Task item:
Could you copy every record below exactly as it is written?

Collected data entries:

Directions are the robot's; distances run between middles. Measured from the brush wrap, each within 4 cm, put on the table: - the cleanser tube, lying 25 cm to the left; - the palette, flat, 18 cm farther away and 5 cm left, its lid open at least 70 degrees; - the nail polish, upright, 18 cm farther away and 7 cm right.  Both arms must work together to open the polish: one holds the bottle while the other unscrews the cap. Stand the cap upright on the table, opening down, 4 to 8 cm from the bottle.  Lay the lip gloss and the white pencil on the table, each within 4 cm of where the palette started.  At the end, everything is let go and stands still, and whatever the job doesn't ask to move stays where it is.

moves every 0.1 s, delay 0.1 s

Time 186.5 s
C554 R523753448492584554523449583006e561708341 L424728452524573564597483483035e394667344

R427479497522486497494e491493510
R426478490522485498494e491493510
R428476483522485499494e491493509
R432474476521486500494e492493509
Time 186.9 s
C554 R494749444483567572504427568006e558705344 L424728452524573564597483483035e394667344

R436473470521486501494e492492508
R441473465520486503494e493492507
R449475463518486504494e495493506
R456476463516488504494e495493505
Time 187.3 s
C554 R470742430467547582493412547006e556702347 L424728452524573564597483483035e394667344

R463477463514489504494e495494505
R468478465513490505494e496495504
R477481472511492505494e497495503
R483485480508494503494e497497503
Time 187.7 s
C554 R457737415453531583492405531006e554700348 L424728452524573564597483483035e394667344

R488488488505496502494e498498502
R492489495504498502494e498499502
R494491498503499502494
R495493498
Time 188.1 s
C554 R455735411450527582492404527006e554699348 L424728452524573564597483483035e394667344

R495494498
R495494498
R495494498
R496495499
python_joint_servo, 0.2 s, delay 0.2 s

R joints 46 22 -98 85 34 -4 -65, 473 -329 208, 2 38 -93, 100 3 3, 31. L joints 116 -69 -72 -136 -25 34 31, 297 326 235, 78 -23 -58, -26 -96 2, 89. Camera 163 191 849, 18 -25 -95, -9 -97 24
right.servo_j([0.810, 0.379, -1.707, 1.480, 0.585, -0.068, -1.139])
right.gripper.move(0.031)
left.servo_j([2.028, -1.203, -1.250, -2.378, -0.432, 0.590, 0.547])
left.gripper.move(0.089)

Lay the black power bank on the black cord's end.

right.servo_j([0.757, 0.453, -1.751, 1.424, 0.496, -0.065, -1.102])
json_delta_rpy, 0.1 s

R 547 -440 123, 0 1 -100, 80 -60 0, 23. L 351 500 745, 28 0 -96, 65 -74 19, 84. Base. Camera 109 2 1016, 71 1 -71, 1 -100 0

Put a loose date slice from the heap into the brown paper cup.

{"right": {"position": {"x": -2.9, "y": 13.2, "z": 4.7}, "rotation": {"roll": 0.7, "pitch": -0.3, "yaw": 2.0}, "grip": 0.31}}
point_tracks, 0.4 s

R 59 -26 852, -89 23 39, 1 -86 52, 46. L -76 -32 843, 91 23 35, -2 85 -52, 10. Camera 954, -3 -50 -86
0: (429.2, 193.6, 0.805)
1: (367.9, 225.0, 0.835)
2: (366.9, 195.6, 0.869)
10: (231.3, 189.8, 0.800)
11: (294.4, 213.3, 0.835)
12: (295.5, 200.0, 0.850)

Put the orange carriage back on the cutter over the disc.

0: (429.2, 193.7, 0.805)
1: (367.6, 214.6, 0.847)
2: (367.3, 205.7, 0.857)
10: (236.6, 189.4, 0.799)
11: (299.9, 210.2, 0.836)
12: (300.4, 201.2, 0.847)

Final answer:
Directions are the robot's; distances run between middles. Measured from the brush wrap, each within 4 cm, put on the table: - the cleanser tube, lying 25 cm to the left; - the palette, flat, 18 cm farther away and 5 cm left, its lid open at least 70 degrees; - the nail polish, upright, 18 cm farther away and 7 cm right.  Both arms must work together to open the polish: one holds the bottle while the other unscrews the cap. Stand the cap upright on the table, opening down, 4 to 8 cm from the bottle.  Lay the lip gloss and the white pencil on the table, each within 4 cm of where the palette started.  At the end, everything is let go and stands still, and whatever the job doesn't ask to move stays where it is.

moves every 0.1 s, delay 0.1 s

Time 186.5 s
C554 R523753448492584554523449583006e561708341 L424728452524573564597483483035e394667344

R427479497522486497494e491493510
R426478490522485498494e491493510
R428476483522485499494e491493509
R432474476521486500494e492493509
Time 186.9 s
C554 R494749444483567572504427568006e558705344 L424728452524573564597483483035e394667344

R436473470521486501494e492492508
R441473465520486503494e493492507
R449475463518486504494e495493506
R456476463516488504494e495493505
Time 187.3 s
C554 R470742430467547582493412547006e556702347 L424728452524573564597483483035e394667344

R463477463514489504494e495494505
R468478465513490505494e496495504
R477481472511492505494e497495503
R483485480508494503494e497497503
Time 187.7 s
C554 R457737415453531583492405531006e554700348 L424728452524573564597483483035e394667344

R488488488505496502494e498498502
R492489495504498502494e498499502
R494491498503499502494
R495493498
Time 188.1 s
C554 R455735411450527582492404527006e554699348 L424728452524573564597483483035e394667344

R495494498
R495494498
R495494498
R496495499
python_joint_servo, 0.2 s, delay 0.2 s

R joints 46 22 -98 85 34 -4 -65, 473 -329 208, 2 38 -93, 100 3 3, 31. L joints 116 -69 -72 -136 -25 34 31, 297 326 235, 78 -23 -58, -26 -96 2, 89. Camera 163 191 849, 18 -25 -95, -9 -97 24
right.servo_j([0.810, 0.379, -1.707, 1.480, 0.585, -0.068, -1.139])
right.gripper.move(0.031)
left.servo_j([2.028, -1.203, -1.250, -2.378, -0.432, 0.590, 0.547])
left.gripper.move(0.089)

Lay the black power bank on the black cord's end.

right.servo_j([0.757, 0.453, -1.751, 1.424, 0.496, -0.065, -1.102])
json_delta_rpy, 0.1 s

R 547 -440 123, 0 1 -100, 80 -60 0, 23. L 351 500 745, 28 0 -96, 65 -74 19, 84. Base. Camera 109 2 1016, 71 1 -71, 1 -100 0

Put a loose date slice from the heap into the brown paper cup.

{"right": {"position": {"x": -2.9, "y": 13.2, "z": 4.7}, "rotation": {"roll": 0.7, "pitch": -0.3, "yaw": 2.0}, "grip": 0.31}}
point_tracks, 0.4 s

R 59 -26 852, -89 23 39, 1 -86 52, 46. L -76 -32 843, 91 23 35, -2 85 -52, 10. Camera 954, -3 -50 -86
0: (429.2, 193.6, 0.805)
1: (367.9, 225.0, 0.835)
2: (366.9, 195.6, 0.869)
10: (231.3, 189.8, 0.800)
11: (294.4, 213.3, 0.835)
12: (295.5, 200.0, 0.850)

Put the orange carriage back on the cutter over the disc.

0: (429.2, 193.7, 0.805)
1: (367.6, 214.6, 0.847)
2: (367.3, 205.7, 0.857)
10: (236.6, 189.4, 0.799)
11: (299.9, 210.2, 0.836)
12: (300.4, 201.2, 0.847)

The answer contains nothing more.